Atravesado en el umbral se veía tendido un hombre, en parte sobre el costado derecho y en parte de espaldas. La luz amarillenta lo dejaba ver bien, formando juego de sombras sobre los músculos de la cara y de las manos que todavía se crispaban. Los párpados se movían, dejando ver el blanco de los ojos. La boca estaba abierta, la espalda parecía arquearse por el dolor; Melson podía haber jurado que sus uñas hacían ruido al arañar la alfombra, pero debían de ser reflejos nerviosos después de la muerte, pues la sangre ya había dejado de correr desde la boca. Finalmente, los talones dieron una última sacudida y golpearon contra el suelo; los párpados quedaron abiertos.

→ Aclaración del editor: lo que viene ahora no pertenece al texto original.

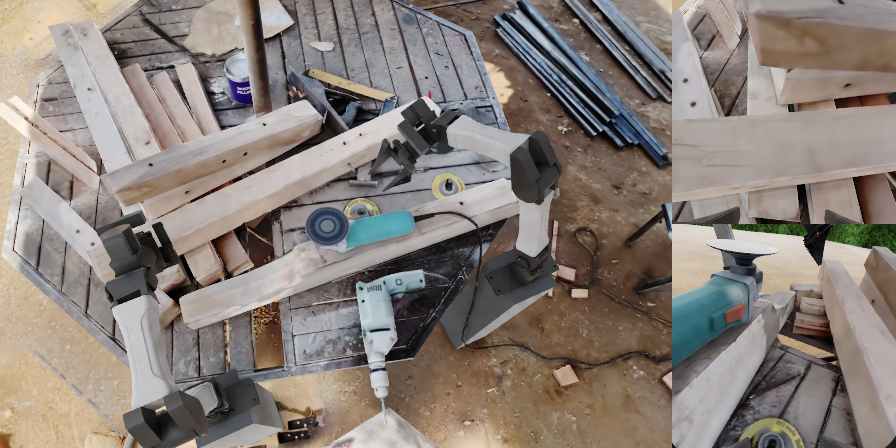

Melson se sintió descompuesto, dio un paso atrás y casi perdió pie en la escalera. Agregado al espectáculo del hombre muerto, el insignificante resbalón acabó de ponerle nervioso.
Una de las personas que estaban en la puerta era la mujer que había gritado. Melson sólo podía verle la silueta y el reflejo de su pelo rubio. Ella se precipitó junto al hombre muerto, perdiendo una chinela, que fue a caer grotescamente al suelo, y tomó al policía del brazo.
—Está muerto —dijo la mujer—. Mírele —la voz brotó histérica—. ¿Y? ¿No lo va a arrestar? —señaló al hombre parado en la puerta, quien miraba tontamente hacia abajo—. Él le disparó. Mire el revólver que tiene aún en la mano.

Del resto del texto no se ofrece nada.